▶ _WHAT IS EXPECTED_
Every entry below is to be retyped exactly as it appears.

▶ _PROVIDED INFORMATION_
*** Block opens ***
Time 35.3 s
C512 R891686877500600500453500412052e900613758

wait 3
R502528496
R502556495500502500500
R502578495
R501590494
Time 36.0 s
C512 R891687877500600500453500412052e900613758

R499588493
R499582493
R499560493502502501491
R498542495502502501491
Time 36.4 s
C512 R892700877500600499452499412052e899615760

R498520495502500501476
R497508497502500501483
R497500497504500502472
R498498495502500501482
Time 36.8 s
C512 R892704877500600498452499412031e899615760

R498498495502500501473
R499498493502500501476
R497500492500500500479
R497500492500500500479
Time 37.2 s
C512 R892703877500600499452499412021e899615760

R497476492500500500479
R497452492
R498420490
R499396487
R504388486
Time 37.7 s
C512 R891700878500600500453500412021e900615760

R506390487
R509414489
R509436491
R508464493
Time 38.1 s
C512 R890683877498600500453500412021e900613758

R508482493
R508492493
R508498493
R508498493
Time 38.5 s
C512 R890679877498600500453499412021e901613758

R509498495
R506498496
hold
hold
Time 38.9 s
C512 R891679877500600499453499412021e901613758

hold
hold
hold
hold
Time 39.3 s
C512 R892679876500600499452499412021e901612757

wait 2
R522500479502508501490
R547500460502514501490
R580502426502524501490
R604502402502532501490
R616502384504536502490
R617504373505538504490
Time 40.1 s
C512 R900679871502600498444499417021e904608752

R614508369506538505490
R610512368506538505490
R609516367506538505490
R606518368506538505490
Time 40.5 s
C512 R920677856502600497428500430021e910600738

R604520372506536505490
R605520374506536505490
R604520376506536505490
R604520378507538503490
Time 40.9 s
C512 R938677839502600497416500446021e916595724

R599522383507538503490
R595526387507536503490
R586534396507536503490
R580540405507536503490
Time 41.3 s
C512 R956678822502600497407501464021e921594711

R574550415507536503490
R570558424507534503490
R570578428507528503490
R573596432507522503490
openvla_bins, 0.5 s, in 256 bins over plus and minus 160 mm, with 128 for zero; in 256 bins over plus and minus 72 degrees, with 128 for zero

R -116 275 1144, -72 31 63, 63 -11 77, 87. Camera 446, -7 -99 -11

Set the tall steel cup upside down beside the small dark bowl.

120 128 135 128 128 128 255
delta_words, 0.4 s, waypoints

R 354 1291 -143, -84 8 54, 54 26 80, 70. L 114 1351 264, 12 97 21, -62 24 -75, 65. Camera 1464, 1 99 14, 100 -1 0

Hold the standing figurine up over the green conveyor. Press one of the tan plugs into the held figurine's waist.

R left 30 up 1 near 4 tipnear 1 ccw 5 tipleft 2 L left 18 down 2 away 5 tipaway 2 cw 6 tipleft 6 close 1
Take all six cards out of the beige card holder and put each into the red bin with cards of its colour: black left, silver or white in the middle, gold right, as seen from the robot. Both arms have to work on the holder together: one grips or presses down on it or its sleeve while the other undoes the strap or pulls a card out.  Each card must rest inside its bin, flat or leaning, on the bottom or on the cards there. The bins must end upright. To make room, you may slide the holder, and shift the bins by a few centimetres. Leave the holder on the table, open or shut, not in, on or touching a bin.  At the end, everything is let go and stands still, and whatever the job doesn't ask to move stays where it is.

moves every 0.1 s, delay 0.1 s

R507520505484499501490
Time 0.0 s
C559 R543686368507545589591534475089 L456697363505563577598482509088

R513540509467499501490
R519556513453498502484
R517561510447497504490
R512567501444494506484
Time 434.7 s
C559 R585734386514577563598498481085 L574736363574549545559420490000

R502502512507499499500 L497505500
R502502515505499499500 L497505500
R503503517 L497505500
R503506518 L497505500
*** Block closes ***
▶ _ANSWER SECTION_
Time 35.3 s
C512 R891686877500600500453500412052e900613758

wait 3
R502528496
R502556495500502500500
R502578495
R501590494
Time 36.0 s
C512 R891687877500600500453500412052e900613758

R499588493
R499582493
R499560493502502501491
R498542495502502501491
Time 36.4 s
C512 R892700877500600499452499412052e899615760

R498520495502500501476
R497508497502500501483
R497500497504500502472
R498498495502500501482
Time 36.8 s
C512 R892704877500600498452499412031e899615760

R498498495502500501473
R499498493502500501476
R497500492500500500479
R497500492500500500479
Time 37.2 s
C512 R892703877500600499452499412021e899615760

R497476492500500500479
R497452492
R498420490
R499396487
R504388486
Time 37.7 s
C512 R891700878500600500453500412021e900615760

R506390487
R509414489
R509436491
R508464493
Time 38.1 s
C512 R890683877498600500453500412021e900613758

R508482493
R508492493
R508498493
R508498493
Time 38.5 s
C512 R890679877498600500453499412021e901613758

R509498495
R506498496
hold
hold
Time 38.9 s
C512 R891679877500600499453499412021e901613758

hold
hold
hold
hold
Time 39.3 s
C512 R892679876500600499452499412021e901612757

wait 2
R522500479502508501490
R547500460502514501490
R580502426502524501490
R604502402502532501490
R616502384504536502490
R617504373505538504490
Time 40.1 s
C512 R900679871502600498444499417021e904608752

R614508369506538505490
R610512368506538505490
R609516367506538505490
R606518368506538505490
Time 40.5 s
C512 R920677856502600497428500430021e910600738

R604520372506536505490
R605520374506536505490
R604520376506536505490
R604520378507538503490
Time 40.9 s
C512 R938677839502600497416500446021e916595724

R599522383507538503490
R595526387507536503490
R586534396507536503490
R580540405507536503490
Time 41.3 s
C512 R956678822502600497407501464021e921594711

R574550415507536503490
R570558424507534503490
R570578428507528503490
R573596432507522503490
openvla_bins, 0.5 s, in 256 bins over plus and minus 160 mm, with 128 for zero; in 256 bins over plus and minus 72 degrees, with 128 for zero

R -116 275 1144, -72 31 63, 63 -11 77, 87. Camera 446, -7 -99 -11

Set the tall steel cup upside down beside the small dark bowl.

120 128 135 128 128 128 255
delta_words, 0.4 s, waypoints

R 354 1291 -143, -84 8 54, 54 26 80, 70. L 114 1351 264, 12 97 21, -62 24 -75, 65. Camera 1464, 1 99 14, 100 -1 0

Hold the standing figurine up over the green conveyor. Press one of the tan plugs into the held figurine's waist.

R left 30 up 1 near 4 tipnear 1 ccw 5 tipleft 2 L left 18 down 2 away 5 tipaway 2 cw 6 tipleft 6 close 1
Take all six cards out of the beige card holder and put each into the red bin with cards of its colour: black left, silver or white in the middle, gold right, as seen from the robot. Both arms have to work on the holder together: one grips or presses down on it or its sleeve while the other undoes the strap or pulls a card out.  Each card must rest inside its bin, flat or leaning, on the bottom or on the cards there. The bins must end upright. To make room, you may slide the holder, and shift the bins by a few centimetres. Leave the holder on the table, open or shut, not in, on or touching a bin.  At the end, everything is let go and stands still, and whatever the job doesn't ask to move stays where it is.

moves every 0.1 s, delay 0.1 s

R507520505484499501490
Time 0.0 s
C559 R543686368507545589591534475089 L456697363505563577598482509088

R513540509467499501490
R519556513453498502484
R517561510447497504490
R512567501444494506484
Time 434.7 s
C559 R585734386514577563598498481085 L574736363574549545559420490000

R502502512507499499500 L497505500
R502502515505499499500 L497505500
R503503517 L497505500
R503506518 L497505500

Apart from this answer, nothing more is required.